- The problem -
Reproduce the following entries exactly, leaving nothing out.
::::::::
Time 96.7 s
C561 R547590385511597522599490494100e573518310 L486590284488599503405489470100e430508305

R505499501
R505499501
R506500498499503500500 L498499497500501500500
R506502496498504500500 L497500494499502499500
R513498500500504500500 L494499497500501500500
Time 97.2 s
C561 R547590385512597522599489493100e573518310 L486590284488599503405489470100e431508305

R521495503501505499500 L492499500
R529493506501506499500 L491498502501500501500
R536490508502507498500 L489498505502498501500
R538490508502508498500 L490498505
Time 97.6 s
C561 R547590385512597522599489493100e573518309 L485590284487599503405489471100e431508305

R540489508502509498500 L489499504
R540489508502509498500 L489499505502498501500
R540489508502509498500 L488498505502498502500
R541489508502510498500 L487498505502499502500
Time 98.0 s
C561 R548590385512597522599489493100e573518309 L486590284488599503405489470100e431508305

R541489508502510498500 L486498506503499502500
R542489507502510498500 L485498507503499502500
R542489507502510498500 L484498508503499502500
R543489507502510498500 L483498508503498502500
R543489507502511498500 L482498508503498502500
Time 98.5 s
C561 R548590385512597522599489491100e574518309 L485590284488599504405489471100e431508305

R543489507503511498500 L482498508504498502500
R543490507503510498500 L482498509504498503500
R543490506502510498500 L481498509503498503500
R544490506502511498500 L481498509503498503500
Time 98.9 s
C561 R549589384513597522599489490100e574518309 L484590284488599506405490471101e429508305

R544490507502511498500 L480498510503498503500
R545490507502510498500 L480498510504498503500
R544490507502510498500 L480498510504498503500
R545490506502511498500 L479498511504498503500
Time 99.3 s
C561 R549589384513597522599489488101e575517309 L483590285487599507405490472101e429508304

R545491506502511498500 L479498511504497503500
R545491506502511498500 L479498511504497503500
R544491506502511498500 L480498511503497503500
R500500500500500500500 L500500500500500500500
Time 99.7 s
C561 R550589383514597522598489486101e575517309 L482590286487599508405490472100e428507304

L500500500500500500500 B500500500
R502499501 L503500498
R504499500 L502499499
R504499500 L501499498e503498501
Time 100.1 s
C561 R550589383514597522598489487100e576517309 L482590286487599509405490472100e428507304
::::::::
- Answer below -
Time 96.7 s
C561 R547590385511597522599490494100e573518310 L486590284488599503405489470100e430508305

R505499501
R505499501
R506500498499503500500 L498499497500501500500
R506502496498504500500 L497500494499502499500
R513498500500504500500 L494499497500501500500
Time 97.2 s
C561 R547590385512597522599489493100e573518310 L486590284488599503405489470100e431508305

R521495503501505499500 L492499500
R529493506501506499500 L491498502501500501500
R536490508502507498500 L489498505502498501500
R538490508502508498500 L490498505
Time 97.6 s
C561 R547590385512597522599489493100e573518309 L485590284487599503405489471100e431508305

R540489508502509498500 L489499504
R540489508502509498500 L489499505502498501500
R540489508502509498500 L488498505502498502500
R541489508502510498500 L487498505502499502500
Time 98.0 s
C561 R548590385512597522599489493100e573518309 L486590284488599503405489470100e431508305

R541489508502510498500 L486498506503499502500
R542489507502510498500 L485498507503499502500
R542489507502510498500 L484498508503499502500
R543489507502510498500 L483498508503498502500
R543489507502511498500 L482498508503498502500
Time 98.5 s
C561 R548590385512597522599489491100e574518309 L485590284488599504405489471100e431508305

R543489507503511498500 L482498508504498502500
R543490507503510498500 L482498509504498503500
R543490506502510498500 L481498509503498503500
R544490506502511498500 L481498509503498503500
Time 98.9 s
C561 R549589384513597522599489490100e574518309 L484590284488599506405490471101e429508305

R544490507502511498500 L480498510503498503500
R545490507502510498500 L480498510504498503500
R544490507502510498500 L480498510504498503500
R545490506502511498500 L479498511504498503500
Time 99.3 s
C561 R549589384513597522599489488101e575517309 L483590285487599507405490472101e429508304

R545491506502511498500 L479498511504497503500
R545491506502511498500 L479498511504497503500
R544491506502511498500 L480498511503497503500
R500500500500500500500 L500500500500500500500
Time 99.7 s
C561 R550589383514597522598489486101e575517309 L482590286487599508405490472100e428507304

L500500500500500500500 B500500500
R502499501 L503500498
R504499500 L502499499
R504499500 L501499498e503498501
Time 100.1 s
C561 R550589383514597522598489487100e576517309 L482590286487599509405490472100e428507304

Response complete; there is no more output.